この前の記事(戦後のアメリカ留学の記録・・・その喜びと苦しみ)で黒田さんが南米へ渡る移民達と一緒にアルゼンチナ丸に乗って11日を費やしてサンフランシスコへ上陸したとことを書きました。そこでこのアルゼンチナ丸や戦後の南米への移民について調べ始めました。
そうしたら戦前、戦後の移民の歴史をまとめた詳しいブログ記事を見つけましたので以下にご紹介いたします。まずアルゼンチナ丸の1962年の勇姿です。パナマ運河の向こうの南米沖で撮った写真です。出典:http://40anos.nikkeybrasil.com.br/jp/biografia.php?cod=1571
そして南米へも移民の歴史を書いたブログを以下にご紹介いたします。未知の南米大陸へ移民する人々の勇気と決断には頭が下がります。その決断の後で乗ったアルゼンチナ丸での生活の記録が載っているブログです。そしてその後の開拓の様子も報告してあります。
このよう戦後の移民の実態を記録した文献は歴史的に大変貴重な文献と考えられます。
戦後の復興にばかり目をやらないで海外における日本人の活躍も忘れずに歴史に刻んでおくべきと思います。海外に住んでいる日本人をもっと、もっと重要に思うような視野の広い文化を持ちたいと祈っています。
これから少しずつ日本人移民のことを調べて行きたいと思いますので、どうぞ情報をお教えてください。

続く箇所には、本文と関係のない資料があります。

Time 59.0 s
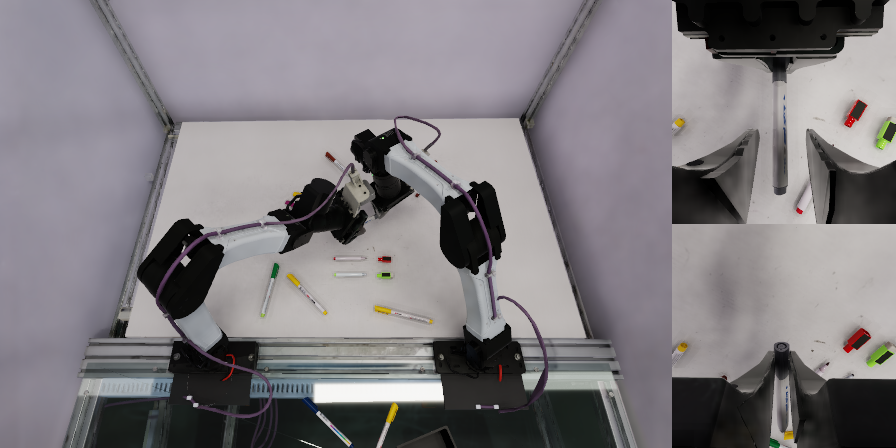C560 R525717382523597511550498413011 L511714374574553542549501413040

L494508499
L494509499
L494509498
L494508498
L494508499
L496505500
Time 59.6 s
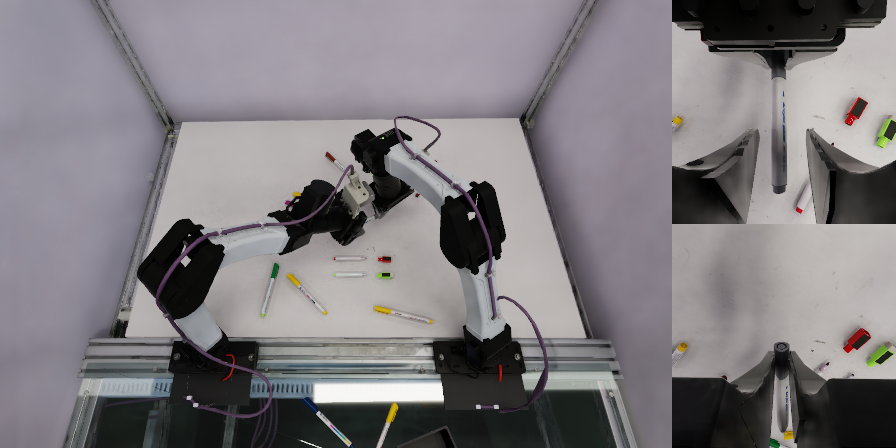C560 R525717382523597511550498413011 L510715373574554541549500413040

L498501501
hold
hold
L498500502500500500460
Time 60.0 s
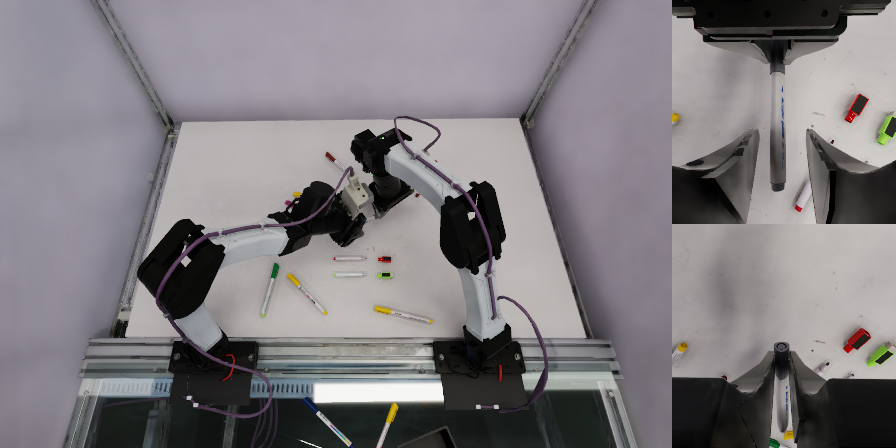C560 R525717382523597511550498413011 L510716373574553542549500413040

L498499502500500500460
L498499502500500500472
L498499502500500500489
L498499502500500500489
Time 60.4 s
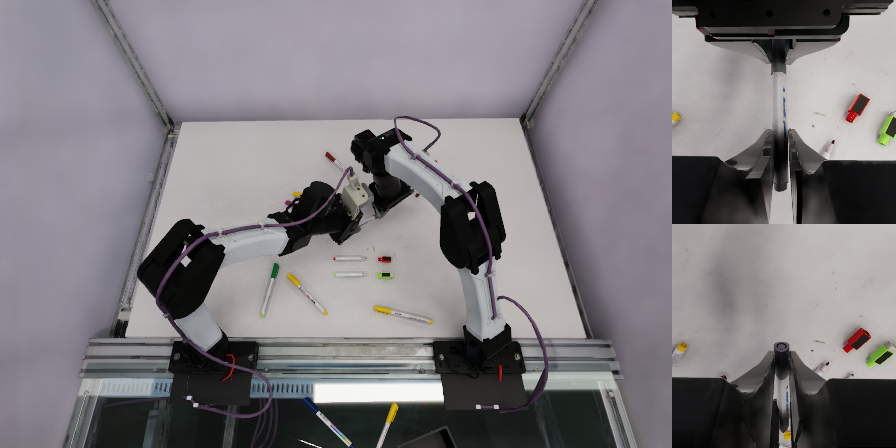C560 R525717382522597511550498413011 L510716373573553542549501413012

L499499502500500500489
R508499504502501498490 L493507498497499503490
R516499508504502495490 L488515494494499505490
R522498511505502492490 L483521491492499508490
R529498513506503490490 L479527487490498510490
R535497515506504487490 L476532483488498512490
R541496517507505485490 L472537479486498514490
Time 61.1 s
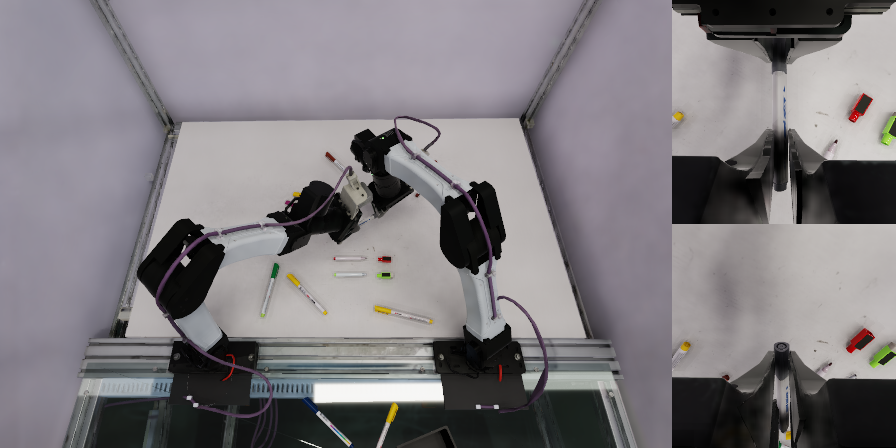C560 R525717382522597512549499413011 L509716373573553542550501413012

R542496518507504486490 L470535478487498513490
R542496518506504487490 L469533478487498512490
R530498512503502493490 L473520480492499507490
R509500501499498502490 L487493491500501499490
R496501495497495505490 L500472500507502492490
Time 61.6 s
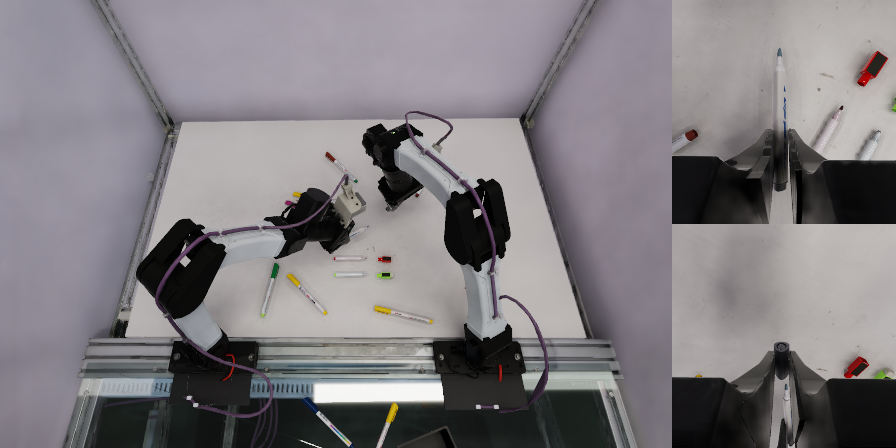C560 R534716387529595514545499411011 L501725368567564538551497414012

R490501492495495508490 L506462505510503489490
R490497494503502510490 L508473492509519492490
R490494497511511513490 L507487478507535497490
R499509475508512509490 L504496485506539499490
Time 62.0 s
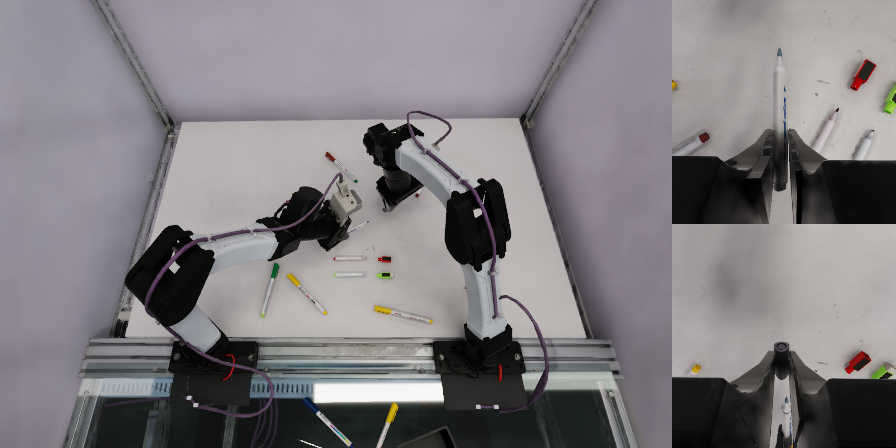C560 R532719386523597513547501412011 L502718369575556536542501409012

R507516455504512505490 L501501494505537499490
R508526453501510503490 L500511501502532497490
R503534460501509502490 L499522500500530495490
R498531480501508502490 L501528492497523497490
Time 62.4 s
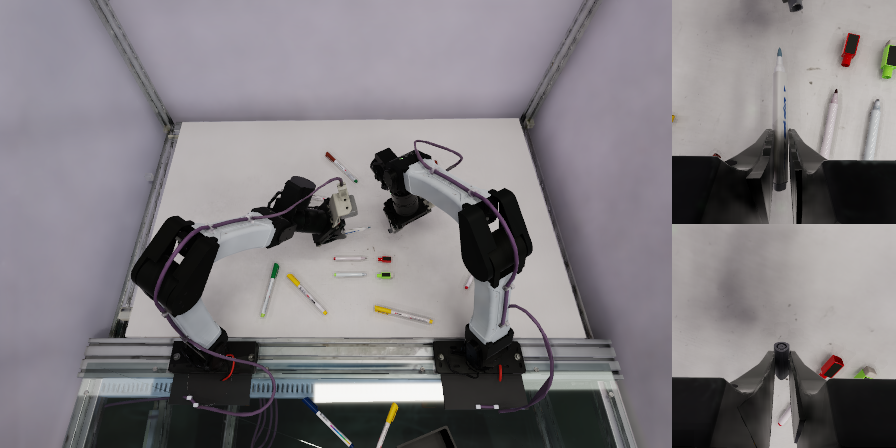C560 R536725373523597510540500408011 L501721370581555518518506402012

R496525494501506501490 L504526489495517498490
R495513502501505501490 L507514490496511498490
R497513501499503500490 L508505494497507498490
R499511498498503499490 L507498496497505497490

======『ブラジル戦後移民』 50年の記録 ======http://40anos.nikkeybrasil.com.br/jp/index.php
私たち、あるぜんちな丸第12次航(1962年5月11日サントス港下船)の同船者681名は、平成14年5月11日で40年を迎えました。当時のあるぜんちな丸第12次航の船内新聞「さくら」の編集責任者をしていた私と船内ニュース班の仲間として手伝って呉れた編集員が中心になり船内新聞の40年後の特別号、号外の形で戦後移民40年の移住史の一部を皆で書き残そうとの企画が持ち上がり、出来れば印刷、出版もと考えていましたが、時間的な問題、資金面の問題もありせめて寄稿して頂いた貴重な記録、原稿を大事にし、書き物にして後世に残して置きたいとの切なる願いから、当時のガリ版刷りの船内新聞の一部、黄色くなった名簿、懐かしい写真等を文明の利器PCを使い資料のDIGITAL化による保存を考えついた次第です。これらの無形に近い数多くの資料、写真等を我々同船者全員の資産として共有し、後世に残して行く事、民族の移動、移民、移住問題、個人の人生の選択等に関心を寄せる人達、特に海外に夢を馳せる若い人達に読んで頂ければとの気持ちでこのホーム・ページを開設しました。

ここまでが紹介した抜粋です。